PS 95-226
Landscape characteristics of successful breeding colonies of the double-crested cormorant

Friday, August 9, 2013
Exhibit Hall B, Minneapolis Convention Center
Kate L. Sheehan, School of Agricultural, Forest, and Environmental Sciences, Clemson University, Clemson, SC
Samuel T. Esswein, School of Agricultural, Forest, and Environmental Sciences, Clemson University, Clemson, SC
Background/Question/Methods

Widespread use of persistent organic pesticides in the 20th century influenced the population size and distribution of many North American predatory species. The Double-crested Cormorant (Phalacrocorax auritus, DCCO), experienced a population crash during this period that brought their once thriving population of millions of birds to under ten thousand individuals. Today the population is considered to be recovered after protection of the species through local and national legislations and the discontinuance of DDT in North America. The recovery of the DCCO took decades and multiple generations of people lived in their historical breeding and wintering range with few sightings of this species. Consequently, the recovery of this piscivorous bird has sparked human-wildlife conflicts as in some areas (within their traditional range of distribution) they are considered to be an invasive nuisance species. Lethal management of DCCO is underway in a dozen states and is proposed in many more as the new range of this predator exceeds that of the historical population. DCCO are now found breeding and wintering in locations where suitable habitat were not previously available, but after anthropogenic landscape alteration, are now thriving.
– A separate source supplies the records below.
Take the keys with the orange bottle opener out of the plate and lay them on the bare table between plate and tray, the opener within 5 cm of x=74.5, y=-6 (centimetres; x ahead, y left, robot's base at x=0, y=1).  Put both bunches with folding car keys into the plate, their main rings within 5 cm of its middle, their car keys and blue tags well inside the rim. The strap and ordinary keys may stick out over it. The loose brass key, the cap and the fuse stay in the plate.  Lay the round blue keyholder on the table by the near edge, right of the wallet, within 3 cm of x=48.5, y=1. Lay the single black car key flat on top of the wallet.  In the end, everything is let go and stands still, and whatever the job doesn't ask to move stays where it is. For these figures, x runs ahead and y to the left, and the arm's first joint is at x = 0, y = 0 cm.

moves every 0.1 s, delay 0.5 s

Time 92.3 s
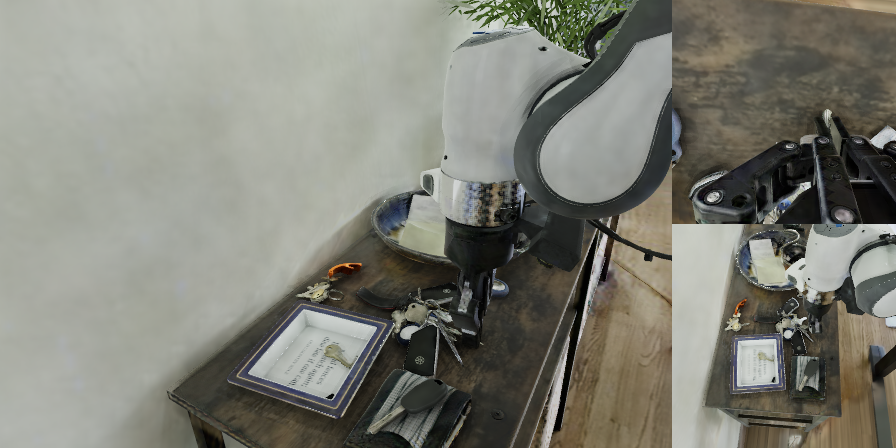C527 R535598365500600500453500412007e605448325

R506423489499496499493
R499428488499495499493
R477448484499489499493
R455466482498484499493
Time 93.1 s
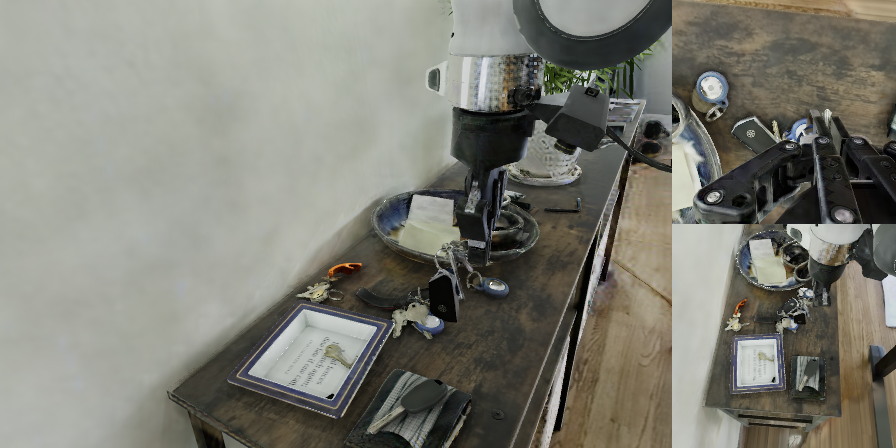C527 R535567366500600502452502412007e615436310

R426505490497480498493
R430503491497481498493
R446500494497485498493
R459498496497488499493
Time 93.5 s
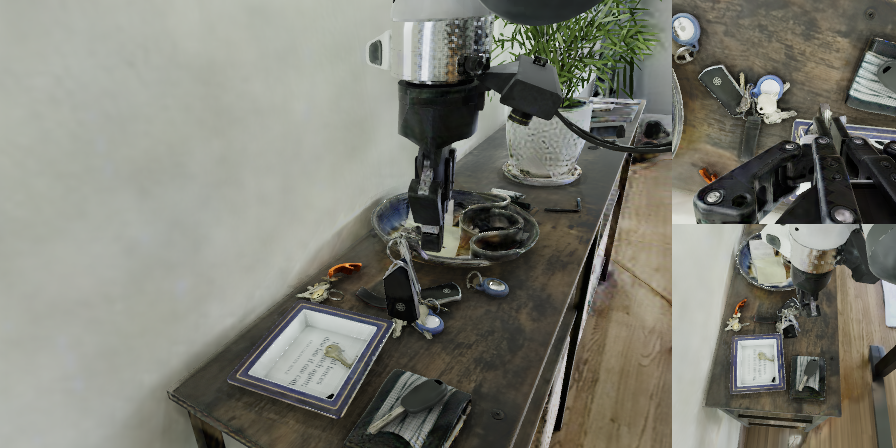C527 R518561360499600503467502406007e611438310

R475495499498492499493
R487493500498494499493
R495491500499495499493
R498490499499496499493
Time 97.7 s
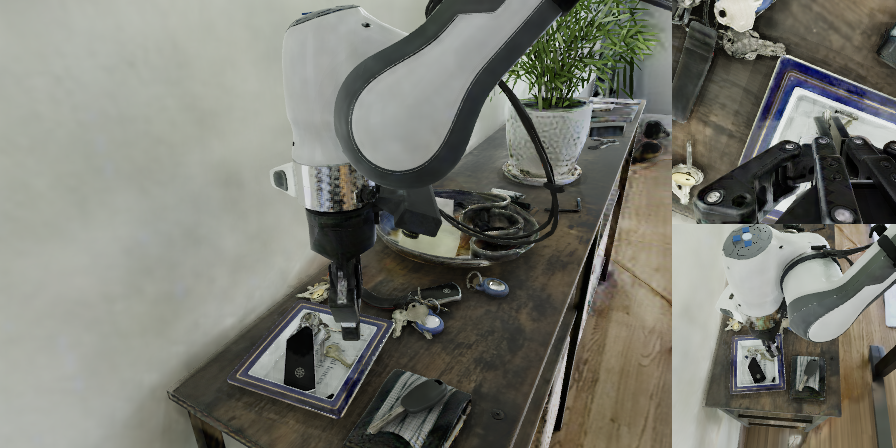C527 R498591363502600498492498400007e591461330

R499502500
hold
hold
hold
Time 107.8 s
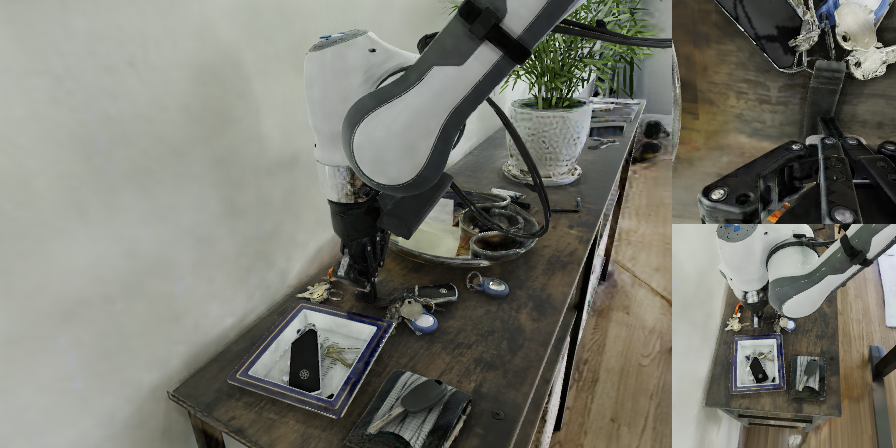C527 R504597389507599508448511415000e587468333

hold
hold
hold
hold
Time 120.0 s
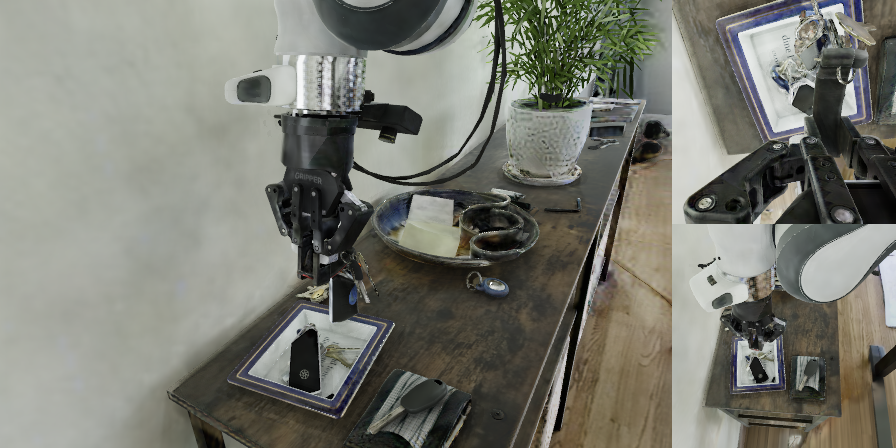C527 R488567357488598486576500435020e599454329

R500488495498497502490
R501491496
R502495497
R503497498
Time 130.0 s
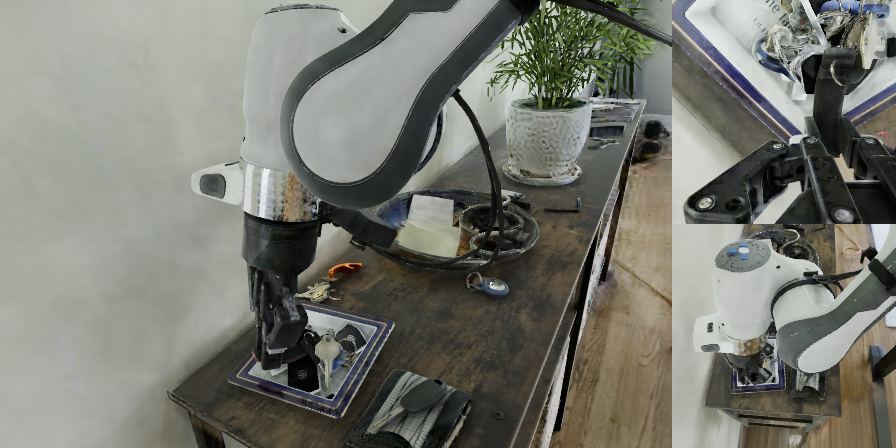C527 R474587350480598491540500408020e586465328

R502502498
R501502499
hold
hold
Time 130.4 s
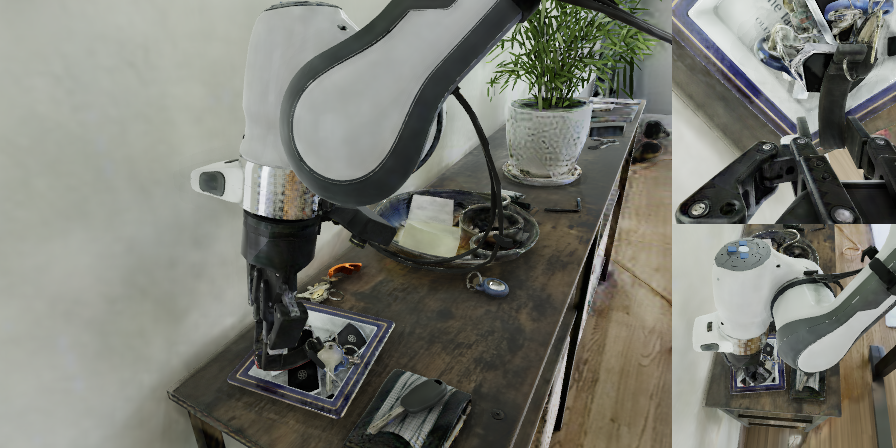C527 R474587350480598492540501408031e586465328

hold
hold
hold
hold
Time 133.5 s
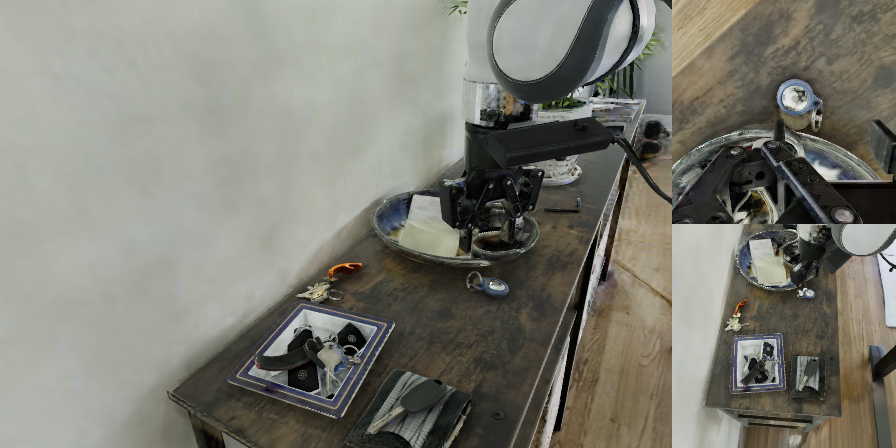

We used a species distribution model (MaxEnt) based on documented distributions of cormorants and their common prey species (fishes), geological and climactic data, and human-induced alteration to the landscape and biome of Minnesota and Florida. 

Results/Conclusions

Density of nearby (within 3,500m) water availability, fish stocking parameters, availability of island and swamp habitat, and fish advisories nearby were the major contributors to the most explanatory model. The output maps closely followed existing colonies and were consistent in predicting large, long-term colonies. The models for Minnesota and Florida were not consistent; suggesting that birds nesting in different parts of the country may cue in on different landscape features and habitat types. This information can be used to estimate the potential carrying capacity of even larger regions where the distribution of DCCO is spreading because of continued landscape alteration.